Bitcoin (BTC) futures open interest has just had its biggest daily decline in the past five months. Yesterday’s 11% drop resulted in more sell-offs than it did on May 9, when BTC fell 12.5% to $ 8,600.
Open interest in Bitcoin futures in USD. Source: Skew
Skew data shows that total open positions decreased by $ 653 million, reaching $ 4 billion on September 3. This number includes perpetuals (reverse swaps) and futures with a fixed term on OKEx, CME, Binance and the remaining derivatives exchanges.
Yesterday’s move marked the biggest daily decline since the resounding $ 1 billion sell-off on March 13, which saw the price of Bitcoin drop 50%. On the same day, the Dow Jones Industrial Average’s biggest sell-off since 1987 was a 10% decline.
That sharp correction may not have been a negative record for the equity markets, but it was Nasdaq Composite fell 5%, led by Apple (AAPL -8%), Salesforce (CRM -7.8%) and Microsoft (MSF -6.2%).
Apple shares (AAPL) fell 8% on September 3, causing its market cap to drop by $ 180 billion. This was the biggest daily loss for a single company. By comparison, Bitcoin’s market capitalization is currently $ 194 billion.

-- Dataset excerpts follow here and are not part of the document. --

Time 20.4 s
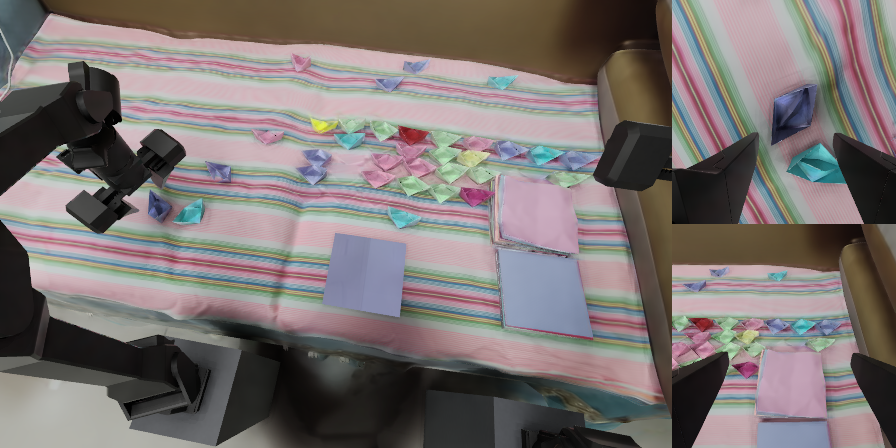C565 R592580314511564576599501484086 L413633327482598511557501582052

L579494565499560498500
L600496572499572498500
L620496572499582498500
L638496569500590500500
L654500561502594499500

The iPhone maker is currently valued at just over $ 2 trillion. Such an impressive number could buy the entire altcoin market and pay a 1,300% premium on the current altcoin market cap of $ 140 billion.
The futures premium temporarily disappeared
The futures markets tend to operate with a low premium compared to regular spot exchanges. This is not an isolated case in the cryptocurrency markets, but rather an effect of derivatives. To postpone the financial execution of a trade, sellers often ask for more money.
This futures contract premium indicator is known as the base and is typically between 5% and 15% on an annual basis. If the premium is positive, the market is characterized by the existence of contango. On the flip side, a zero to negative premium for futures contracts is a bit unusual and indicates a bearish sentiment.
Analyzed basis of 3-month BTC futures. Source: Skew
The graph above shows how significant yesterday’s brief drop below $ 10,000 was in the futures markets. Such a negative premium situation is known as “backwardation” and was last seen four months ago, on May 10th to be precise. At that time, Bitcoin (BTC) recovered rapidly over the next three days and pushed the base indicator back into positive territory.
The current annualized base of 4% cannot be considered bearish. although it is certainly not bullish like the 10% level three days ago.
The short-term options returned to a declining level
Bitcoin options markets are also experiencing significant price volatility. Like the futures market, the latest BTC crash caused great risk phobia movements. Market makers often increase spreads during periods of volatility. So what happens the next day can tell us more.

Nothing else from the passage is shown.